Prague: getting the "Kafka" into "Kafka-esque"
Prague did not start so well. My hostel, on first encounter, had an institutional grimness defying the more immediate forms of description. At check in there was a computer and bank-card payment facilities, but everything important was done on loose paper and in large, dog eared ledgers with grid paper.
The buildings are clean to a lawyer's scruple, lino-floored and were repainted cream and brown in recent decade. I would like to say the effect is "post-Soviet", but the prefix would be misleading.
My room, booked as a single, is a twin. One bed mattress is three large lounge cushions pushed together, the other (I discovered on my second night) is foam, but all of one piece. The bedding consists of a translucent polyester bottom sheet that almost covers the "mattress", pillows offering no actual resistence to a head placed on them, and a duvet in several shades of pastel hideousness.
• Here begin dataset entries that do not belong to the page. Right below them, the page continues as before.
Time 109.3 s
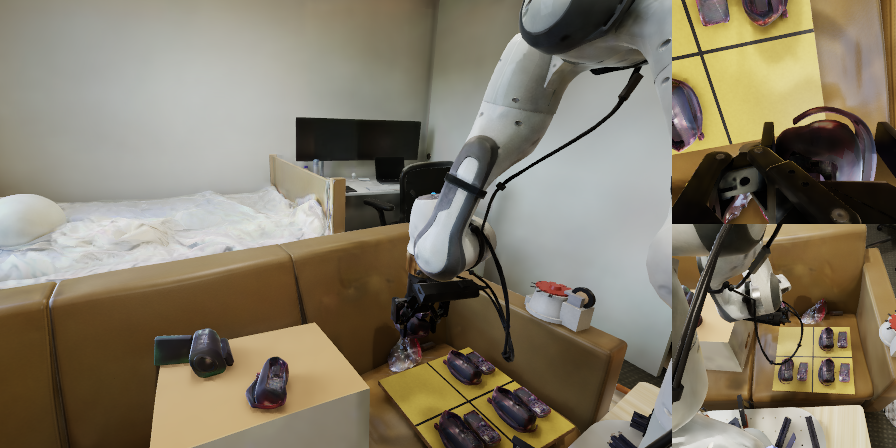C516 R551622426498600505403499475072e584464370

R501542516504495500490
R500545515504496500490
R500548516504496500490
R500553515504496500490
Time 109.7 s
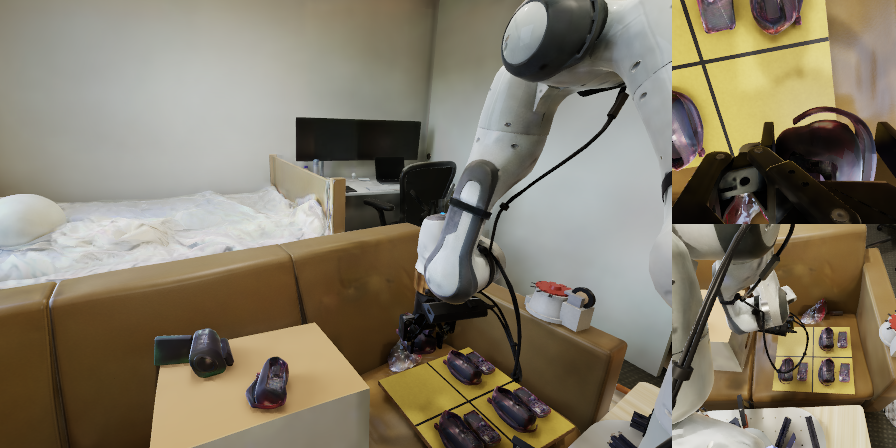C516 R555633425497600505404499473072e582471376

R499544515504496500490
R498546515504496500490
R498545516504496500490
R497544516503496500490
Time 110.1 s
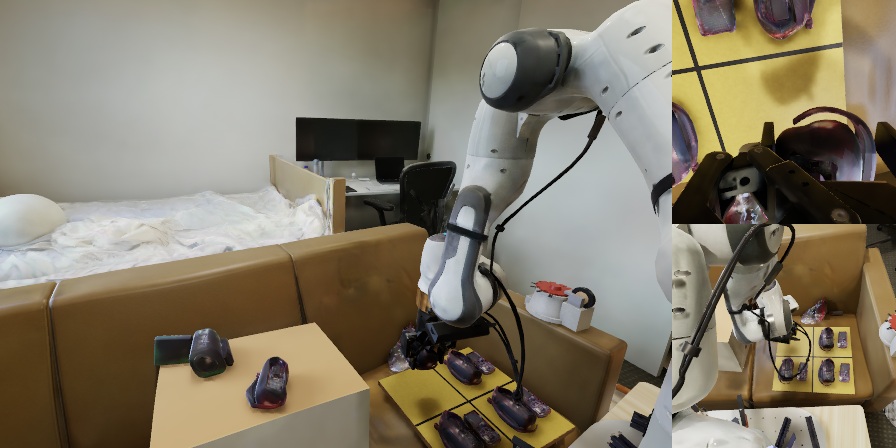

The towel provided is of the type I normally prefix with the word "tea". Very glad to have travelled with my own full-grown towel in the backpack. The toilet on my landing has a window opening onto a space within the walls facing another window for what might once have been another WC, but which is now full of snaking wires. (Very "The Matrix"). On inspection, the space between the walls is a five floor drop into darkness at one end, and open to the sky at the other.
That said, it is cheap and relatively central. (Even if I was informed with bland, bored pragmatism on my first morning that "breakfast included" only referred to groups.)
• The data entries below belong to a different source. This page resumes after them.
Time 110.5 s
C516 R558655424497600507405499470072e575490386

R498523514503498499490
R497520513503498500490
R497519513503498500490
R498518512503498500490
Prague itself is beautiful, and the food and beer is amazingly cheap. It's proved very easy to meet English-speaking travellers, especially through the plentiful walking tours. That said, six days on the ground may have been excessive. After three days of heavy walking, the sudden return to seasonably warm weather today has made me very sleepy. Sent most of the day napping or reading the international edition of the Guardian in the gorgeous parks surrounding the 1:5 scale replica of the Eiffel tower that overlooks the city.
Can't decide between going home and changing for a jazz club this evening, or just wandering back to the film festival at Sharpshooter Island and watching Chaplin's "The Great Dictator" over a beer. Should go and check out the rather ghoulish-sounding ossuary (chapel made of human bones) in a nearby town tomorrow, but the busses on a Sunday will be difficult and infrequent (it's closed Monday and I'm gone before it opens Tuesday).
Can also see why some are already claiming tourism has ruined Prague: depressingly large strips of poor-quality souvenir shops everywhere.
Still, love the Jewish Quarter and Paris Street. There is an amusing metronome on top of one hill where a 30 metre statue of Stalin once stood. Michael Jackson then put a 30 metre statue of himself up there before one of his concerts, and booked out the hotel facing the hill from across the river. Hysterical. Now the metronome symbolises the ebb and flow of history here at the crossroads of Europe. Apparently, during the EU referendum, it's long red pointer swung between signs reading "yes" and "no".